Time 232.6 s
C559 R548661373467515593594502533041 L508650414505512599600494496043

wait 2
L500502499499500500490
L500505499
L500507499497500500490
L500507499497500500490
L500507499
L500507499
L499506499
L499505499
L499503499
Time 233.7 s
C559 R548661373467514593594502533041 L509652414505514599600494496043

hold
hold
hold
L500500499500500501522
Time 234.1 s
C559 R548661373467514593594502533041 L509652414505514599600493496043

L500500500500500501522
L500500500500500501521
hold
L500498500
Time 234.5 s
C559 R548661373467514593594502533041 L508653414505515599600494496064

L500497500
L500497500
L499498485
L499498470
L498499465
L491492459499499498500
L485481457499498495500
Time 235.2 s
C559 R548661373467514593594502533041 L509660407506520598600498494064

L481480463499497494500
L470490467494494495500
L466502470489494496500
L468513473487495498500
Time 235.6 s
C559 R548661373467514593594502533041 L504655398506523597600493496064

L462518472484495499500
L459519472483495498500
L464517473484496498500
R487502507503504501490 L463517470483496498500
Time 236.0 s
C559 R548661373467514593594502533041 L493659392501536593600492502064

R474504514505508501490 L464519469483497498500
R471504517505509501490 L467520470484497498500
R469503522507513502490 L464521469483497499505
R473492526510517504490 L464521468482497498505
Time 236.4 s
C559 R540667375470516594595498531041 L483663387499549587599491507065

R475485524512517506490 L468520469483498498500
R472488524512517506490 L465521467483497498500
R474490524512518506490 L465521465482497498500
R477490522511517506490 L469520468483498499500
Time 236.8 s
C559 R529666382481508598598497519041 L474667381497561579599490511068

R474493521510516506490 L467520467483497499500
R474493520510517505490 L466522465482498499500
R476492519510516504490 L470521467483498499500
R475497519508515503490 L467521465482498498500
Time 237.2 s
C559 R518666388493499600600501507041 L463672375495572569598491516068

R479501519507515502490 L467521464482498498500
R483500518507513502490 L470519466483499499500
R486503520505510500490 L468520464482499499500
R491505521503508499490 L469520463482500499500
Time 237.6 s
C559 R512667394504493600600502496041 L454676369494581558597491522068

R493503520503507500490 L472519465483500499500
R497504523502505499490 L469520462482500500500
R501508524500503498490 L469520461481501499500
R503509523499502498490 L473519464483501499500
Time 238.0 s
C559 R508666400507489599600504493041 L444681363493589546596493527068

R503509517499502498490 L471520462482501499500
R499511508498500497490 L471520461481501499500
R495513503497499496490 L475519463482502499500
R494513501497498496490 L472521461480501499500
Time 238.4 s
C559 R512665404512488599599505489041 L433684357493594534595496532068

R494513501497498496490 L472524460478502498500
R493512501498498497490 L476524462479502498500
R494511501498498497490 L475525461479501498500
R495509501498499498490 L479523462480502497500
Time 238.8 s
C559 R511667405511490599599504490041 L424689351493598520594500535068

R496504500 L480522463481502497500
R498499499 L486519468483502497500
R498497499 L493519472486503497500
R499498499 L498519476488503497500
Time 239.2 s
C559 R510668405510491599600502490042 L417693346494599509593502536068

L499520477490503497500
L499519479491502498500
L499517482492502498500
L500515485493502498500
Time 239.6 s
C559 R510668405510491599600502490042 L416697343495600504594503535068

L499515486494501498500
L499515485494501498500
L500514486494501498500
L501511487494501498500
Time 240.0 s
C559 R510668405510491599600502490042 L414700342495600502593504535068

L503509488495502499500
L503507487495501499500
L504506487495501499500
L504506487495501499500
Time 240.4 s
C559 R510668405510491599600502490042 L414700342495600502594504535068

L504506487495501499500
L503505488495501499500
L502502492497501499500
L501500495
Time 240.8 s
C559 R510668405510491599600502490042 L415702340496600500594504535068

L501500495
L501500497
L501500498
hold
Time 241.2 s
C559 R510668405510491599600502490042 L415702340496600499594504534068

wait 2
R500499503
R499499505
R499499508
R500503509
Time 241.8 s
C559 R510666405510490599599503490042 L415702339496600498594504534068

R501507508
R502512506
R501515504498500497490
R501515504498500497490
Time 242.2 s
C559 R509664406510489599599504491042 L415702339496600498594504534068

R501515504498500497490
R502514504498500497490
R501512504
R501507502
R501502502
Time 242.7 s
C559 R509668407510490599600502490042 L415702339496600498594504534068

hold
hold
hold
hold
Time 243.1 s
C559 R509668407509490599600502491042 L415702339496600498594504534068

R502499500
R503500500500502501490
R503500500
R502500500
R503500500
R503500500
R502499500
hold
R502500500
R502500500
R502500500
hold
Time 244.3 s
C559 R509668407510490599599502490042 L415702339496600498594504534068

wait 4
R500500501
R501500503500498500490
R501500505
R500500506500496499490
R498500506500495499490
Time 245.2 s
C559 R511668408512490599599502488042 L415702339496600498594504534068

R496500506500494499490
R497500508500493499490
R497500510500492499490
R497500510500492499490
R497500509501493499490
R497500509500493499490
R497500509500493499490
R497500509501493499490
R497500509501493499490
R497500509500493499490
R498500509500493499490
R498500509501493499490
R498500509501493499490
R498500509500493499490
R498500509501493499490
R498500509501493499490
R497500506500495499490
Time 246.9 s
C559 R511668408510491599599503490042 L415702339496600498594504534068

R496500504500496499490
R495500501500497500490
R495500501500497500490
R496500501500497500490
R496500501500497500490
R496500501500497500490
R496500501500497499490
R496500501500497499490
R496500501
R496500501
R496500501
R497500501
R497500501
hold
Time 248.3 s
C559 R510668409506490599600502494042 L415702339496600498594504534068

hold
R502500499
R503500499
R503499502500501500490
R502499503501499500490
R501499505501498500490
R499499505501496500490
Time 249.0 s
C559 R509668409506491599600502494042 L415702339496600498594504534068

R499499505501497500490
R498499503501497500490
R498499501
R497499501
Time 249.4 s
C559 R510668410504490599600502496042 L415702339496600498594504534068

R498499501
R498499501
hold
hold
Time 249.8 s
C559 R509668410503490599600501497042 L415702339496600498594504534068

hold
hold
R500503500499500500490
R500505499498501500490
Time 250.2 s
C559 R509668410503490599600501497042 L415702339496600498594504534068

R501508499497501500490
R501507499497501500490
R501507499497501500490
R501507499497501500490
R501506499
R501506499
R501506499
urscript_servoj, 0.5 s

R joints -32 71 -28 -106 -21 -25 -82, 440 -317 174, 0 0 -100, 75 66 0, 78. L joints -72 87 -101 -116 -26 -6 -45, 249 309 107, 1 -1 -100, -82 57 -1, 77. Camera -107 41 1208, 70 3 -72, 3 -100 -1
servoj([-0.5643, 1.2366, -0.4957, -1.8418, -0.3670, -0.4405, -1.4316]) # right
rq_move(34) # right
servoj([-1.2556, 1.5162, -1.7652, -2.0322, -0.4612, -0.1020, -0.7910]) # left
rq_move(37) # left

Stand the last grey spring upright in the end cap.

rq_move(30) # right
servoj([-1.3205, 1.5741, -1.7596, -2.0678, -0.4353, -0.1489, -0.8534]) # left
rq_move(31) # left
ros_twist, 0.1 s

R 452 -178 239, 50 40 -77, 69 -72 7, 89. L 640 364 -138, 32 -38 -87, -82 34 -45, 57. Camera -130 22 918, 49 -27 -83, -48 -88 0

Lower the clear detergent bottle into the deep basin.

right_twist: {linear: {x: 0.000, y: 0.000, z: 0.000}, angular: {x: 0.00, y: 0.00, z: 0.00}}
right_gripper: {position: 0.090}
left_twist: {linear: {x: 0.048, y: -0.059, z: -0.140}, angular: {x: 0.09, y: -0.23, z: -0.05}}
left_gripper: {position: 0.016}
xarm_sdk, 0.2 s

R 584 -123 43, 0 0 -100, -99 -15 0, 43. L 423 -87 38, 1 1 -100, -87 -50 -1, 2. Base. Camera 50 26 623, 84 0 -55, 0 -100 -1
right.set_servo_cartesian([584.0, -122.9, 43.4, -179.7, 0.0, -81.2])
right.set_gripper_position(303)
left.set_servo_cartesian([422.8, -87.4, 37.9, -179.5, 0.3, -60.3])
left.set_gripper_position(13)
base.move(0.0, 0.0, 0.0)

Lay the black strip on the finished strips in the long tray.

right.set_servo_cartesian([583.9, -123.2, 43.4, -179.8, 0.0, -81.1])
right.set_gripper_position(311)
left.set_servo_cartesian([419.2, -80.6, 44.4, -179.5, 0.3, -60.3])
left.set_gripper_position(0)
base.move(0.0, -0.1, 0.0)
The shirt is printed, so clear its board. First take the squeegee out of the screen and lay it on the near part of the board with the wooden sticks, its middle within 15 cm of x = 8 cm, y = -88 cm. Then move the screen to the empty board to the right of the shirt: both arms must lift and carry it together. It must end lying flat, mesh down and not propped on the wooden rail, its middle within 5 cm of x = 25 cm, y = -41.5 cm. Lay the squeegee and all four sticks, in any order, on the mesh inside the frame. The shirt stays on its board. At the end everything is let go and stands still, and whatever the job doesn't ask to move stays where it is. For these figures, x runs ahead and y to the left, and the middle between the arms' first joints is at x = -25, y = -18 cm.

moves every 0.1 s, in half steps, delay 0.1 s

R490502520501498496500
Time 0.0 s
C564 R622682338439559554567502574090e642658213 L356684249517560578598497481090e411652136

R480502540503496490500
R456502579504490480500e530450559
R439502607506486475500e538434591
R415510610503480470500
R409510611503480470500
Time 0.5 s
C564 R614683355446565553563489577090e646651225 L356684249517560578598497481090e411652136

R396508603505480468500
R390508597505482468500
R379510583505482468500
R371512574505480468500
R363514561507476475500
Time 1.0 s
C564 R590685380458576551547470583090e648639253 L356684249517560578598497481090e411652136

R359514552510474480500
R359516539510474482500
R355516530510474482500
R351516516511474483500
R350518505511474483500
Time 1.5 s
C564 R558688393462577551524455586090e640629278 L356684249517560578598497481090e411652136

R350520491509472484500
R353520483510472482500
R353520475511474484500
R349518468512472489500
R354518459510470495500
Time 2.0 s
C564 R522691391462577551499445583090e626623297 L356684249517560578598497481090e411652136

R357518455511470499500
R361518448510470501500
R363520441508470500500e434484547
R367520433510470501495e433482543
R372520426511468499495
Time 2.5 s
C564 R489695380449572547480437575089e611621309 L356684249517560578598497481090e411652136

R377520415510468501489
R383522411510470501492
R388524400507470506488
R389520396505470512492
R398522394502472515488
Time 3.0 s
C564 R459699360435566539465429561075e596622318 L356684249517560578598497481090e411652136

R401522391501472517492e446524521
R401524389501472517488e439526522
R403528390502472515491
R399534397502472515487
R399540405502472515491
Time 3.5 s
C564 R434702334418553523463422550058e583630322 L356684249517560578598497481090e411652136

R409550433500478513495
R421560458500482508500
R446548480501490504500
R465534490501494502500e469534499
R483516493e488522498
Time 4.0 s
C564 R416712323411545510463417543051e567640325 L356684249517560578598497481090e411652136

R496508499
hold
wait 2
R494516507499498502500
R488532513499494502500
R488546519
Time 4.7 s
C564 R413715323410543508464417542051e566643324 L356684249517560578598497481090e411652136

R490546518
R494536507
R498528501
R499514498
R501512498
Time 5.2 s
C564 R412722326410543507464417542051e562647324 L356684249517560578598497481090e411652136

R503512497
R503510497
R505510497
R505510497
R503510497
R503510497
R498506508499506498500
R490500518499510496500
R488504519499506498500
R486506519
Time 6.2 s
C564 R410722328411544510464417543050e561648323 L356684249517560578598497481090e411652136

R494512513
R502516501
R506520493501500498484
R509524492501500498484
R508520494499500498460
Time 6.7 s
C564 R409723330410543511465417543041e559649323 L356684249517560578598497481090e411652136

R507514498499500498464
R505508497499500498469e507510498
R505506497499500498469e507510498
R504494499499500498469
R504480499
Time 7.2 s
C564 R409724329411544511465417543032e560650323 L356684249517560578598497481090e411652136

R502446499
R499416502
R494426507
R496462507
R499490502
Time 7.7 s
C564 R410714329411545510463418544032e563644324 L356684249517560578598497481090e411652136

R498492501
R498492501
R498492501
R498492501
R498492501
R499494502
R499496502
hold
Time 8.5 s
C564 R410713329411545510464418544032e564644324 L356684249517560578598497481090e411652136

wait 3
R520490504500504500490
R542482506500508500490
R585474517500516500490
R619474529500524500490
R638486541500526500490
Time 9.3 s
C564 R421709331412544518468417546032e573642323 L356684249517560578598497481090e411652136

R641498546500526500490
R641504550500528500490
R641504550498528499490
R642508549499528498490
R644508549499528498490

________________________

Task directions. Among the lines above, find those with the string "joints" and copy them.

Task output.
R joints -32 71 -28 -106 -21 -25 -82, 440 -317 174, 0 0 -100, 75 66 0, 78. L joints -72 87 -101 -116 -26 -6 -45, 249 309 107, 1 -1 -100, -82 57 -1, 77. Camera -107 41 1208, 70 3 -72, 3 -100 -1
The shirt is printed, so clear its board. First take the squeegee out of the screen and lay it on the near part of the board with the wooden sticks, its middle within 15 cm of x = 8 cm, y = -88 cm. Then move the screen to the empty board to the right of the shirt: both arms must lift and carry it together. It must end lying flat, mesh down and not propped on the wooden rail, its middle within 5 cm of x = 25 cm, y = -41.5 cm. Lay the squeegee and all four sticks, in any order, on the mesh inside the frame. The shirt stays on its board. At the end everything is let go and stands still, and whatever the job doesn't ask to move stays where it is. For these figures, x runs ahead and y to the left, and the middle between the arms' first joints is at x = -25, y = -18 cm.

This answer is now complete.